No, no ha sonado nada raro.

Bien, tengo otra cita con la señorita Steele. No, no es una cita; tiene que saber quién soy. Dejo escapar un profundo suspiro y me termino el zumo de naranja. El día se está poniendo muy interesante. Me alegra oír el ruido del secador y me sorprende que esté haciendo lo que se le ha ordenado.

Mientras la espero, llamo al mozo para que me traiga el coche del parking y vuelvo a comprobar la dirección de Ana en Google Maps. Después le envío un mensaje a Andrea para que me haga llegar un acuerdo de confidencialidad por correo electrónico. Si ella quiere saber de qué va todo esto, tendrá que tener la boca cerrada. Me suena el móvil. Es Ros.

Mientras hablo por teléfono, Ana sale del dormitorio y coge el bolso. Ros está hablando de Darfur, pero yo tengo la atención puesta en Ana. Rebusca en su bolso y se alegra cuando encuentra un coletero.

Tiene el pelo muy bonito: abundante, largo, grueso. Me distraigo preguntándome qué debe de sentirse al trenzarlo. Se lo recoge hacia atrás y se pone la chaqueta, luego se sienta en el sofá a esperar que yo acabe con la llamada.

—De acuerdo, adelante. Mantenme informado de cómo van las cosas.

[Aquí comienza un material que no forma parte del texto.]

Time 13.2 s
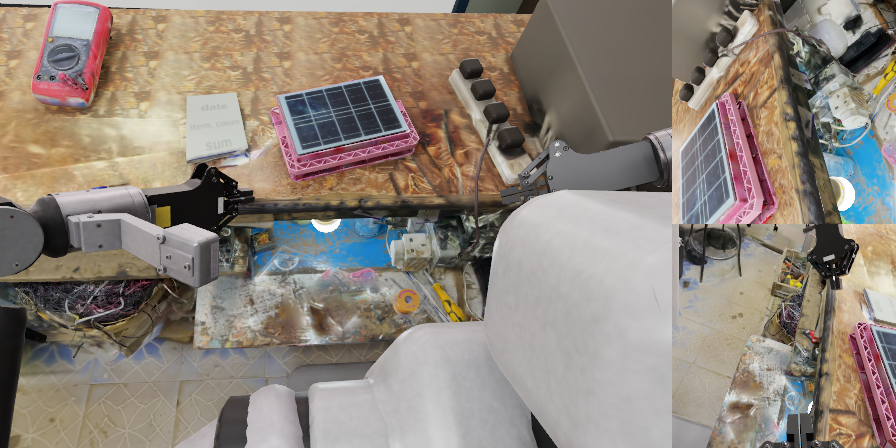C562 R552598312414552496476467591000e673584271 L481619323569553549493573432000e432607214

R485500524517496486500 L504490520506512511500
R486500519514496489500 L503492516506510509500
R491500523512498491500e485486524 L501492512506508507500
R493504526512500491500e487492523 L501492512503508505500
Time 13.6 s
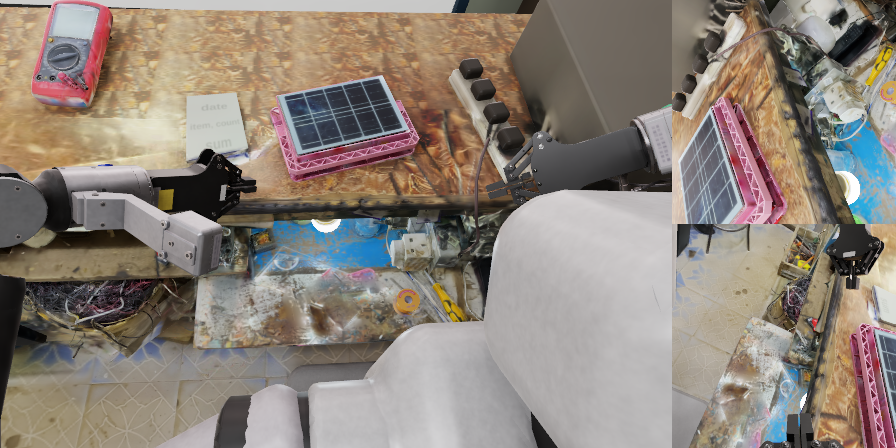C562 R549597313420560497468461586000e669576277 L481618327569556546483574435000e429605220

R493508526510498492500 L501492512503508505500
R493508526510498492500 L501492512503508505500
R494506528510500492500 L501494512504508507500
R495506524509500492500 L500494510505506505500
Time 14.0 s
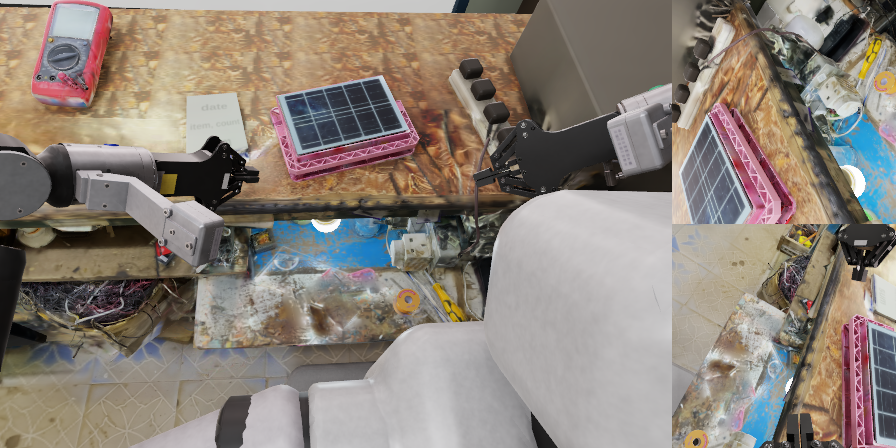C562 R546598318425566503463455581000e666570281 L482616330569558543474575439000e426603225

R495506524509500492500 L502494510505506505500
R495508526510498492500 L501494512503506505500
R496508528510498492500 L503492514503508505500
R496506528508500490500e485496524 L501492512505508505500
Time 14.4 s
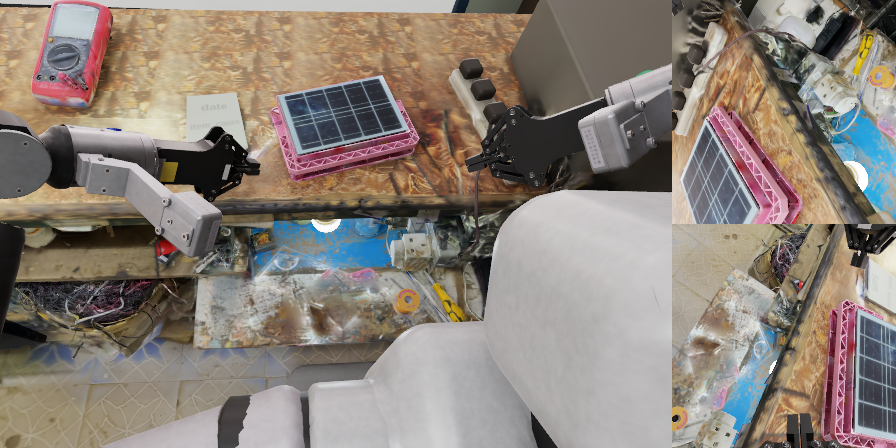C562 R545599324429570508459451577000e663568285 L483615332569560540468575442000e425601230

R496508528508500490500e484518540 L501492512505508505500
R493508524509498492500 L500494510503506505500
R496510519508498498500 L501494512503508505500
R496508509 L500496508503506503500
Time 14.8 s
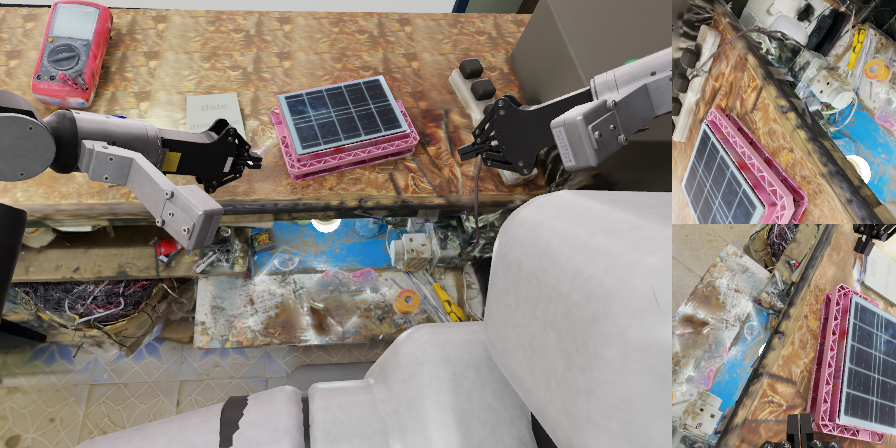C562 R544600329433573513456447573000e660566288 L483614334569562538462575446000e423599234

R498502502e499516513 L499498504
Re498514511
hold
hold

Doy por terminada la conversación con Ros. Ha hecho auténticos milagros y parece ser que el envío de comida a Darfur sí podrá llevarse a cabo.

—¿Estás lista? —le pregunto a Ana.

Ella asiente. Cojo mi chaqueta y las llaves del coche y cruzo la puerta tras ella, que me mira a través de sus largas pestañas mientras nos dirigimos al ascensor. Sus labios esbozan una sonrisa tímida. En respuesta, noto un temblor en los míos.

¿Qué narices me está haciendo esta chica?

Llega el ascensor y dejo que entre ella primero. Pulso el botón de la planta baja y se cierran las puertas. En ese espacio tan reducido tengo plena conciencia de su persona. Un efluvio de su dulce perfume invade mis sentidos… Su respiración se altera, se entrecorta un poco, y me mira con una expresión luminosa y seductora.

Mierda.

Se muerde el labio.

Lo está haciendo a propósito. Y por una fracción de segundo me pierdo en su mirada sensual, cautivadora. No la aparta.

Se me pone dura.

Al instante.

La deseo.

Aquí.

Ahora.

En el ascensor.

—A la mierda el papeleo.

Las palabras salen de la nada y, de forma instintiva, la agarro y la empujo contra la pared del ascensor. Le sujeto las dos manos y las levanto por encima de su cabeza para que no pueda tocarme, y, cuando la tengo inmovilizada, la agarro del pelo mientras mis labios buscan los suyos y los encuentran.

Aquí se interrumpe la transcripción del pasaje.